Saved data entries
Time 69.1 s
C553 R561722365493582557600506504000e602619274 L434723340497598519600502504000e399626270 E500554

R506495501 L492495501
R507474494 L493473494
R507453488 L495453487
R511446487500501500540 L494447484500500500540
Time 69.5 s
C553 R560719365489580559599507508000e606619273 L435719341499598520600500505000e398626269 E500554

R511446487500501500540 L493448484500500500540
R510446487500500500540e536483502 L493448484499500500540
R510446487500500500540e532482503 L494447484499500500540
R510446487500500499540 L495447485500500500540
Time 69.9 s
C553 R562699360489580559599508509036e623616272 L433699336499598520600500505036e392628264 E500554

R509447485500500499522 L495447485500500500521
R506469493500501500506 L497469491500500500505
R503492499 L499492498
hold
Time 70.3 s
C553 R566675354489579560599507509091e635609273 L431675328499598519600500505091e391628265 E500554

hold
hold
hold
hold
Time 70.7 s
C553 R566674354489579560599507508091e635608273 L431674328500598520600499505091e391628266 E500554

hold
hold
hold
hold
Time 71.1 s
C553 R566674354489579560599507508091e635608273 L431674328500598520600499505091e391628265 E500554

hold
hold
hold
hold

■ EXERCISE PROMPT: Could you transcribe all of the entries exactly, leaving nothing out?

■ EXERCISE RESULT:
Time 69.1 s
C553 R561722365493582557600506504000e602619274 L434723340497598519600502504000e399626270 E500554

R506495501 L492495501
R507474494 L493473494
R507453488 L495453487
R511446487500501500540 L494447484500500500540
Time 69.5 s
C553 R560719365489580559599507508000e606619273 L435719341499598520600500505000e398626269 E500554

R511446487500501500540 L493448484500500500540
R510446487500500500540e536483502 L493448484499500500540
R510446487500500500540e532482503 L494447484499500500540
R510446487500500499540 L495447485500500500540
Time 69.9 s
C553 R562699360489580559599508509036e623616272 L433699336499598520600500505036e392628264 E500554

R509447485500500499522 L495447485500500500521
R506469493500501500506 L497469491500500500505
R503492499 L499492498
hold
Time 70.3 s
C553 R566675354489579560599507509091e635609273 L431675328499598519600500505091e391628265 E500554

hold
hold
hold
hold
Time 70.7 s
C553 R566674354489579560599507508091e635608273 L431674328500598520600499505091e391628266 E500554

hold
hold
hold
hold
Time 71.1 s
C553 R566674354489579560599507508091e635608273 L431674328500598520600499505091e391628265 E500554

hold
hold
hold
hold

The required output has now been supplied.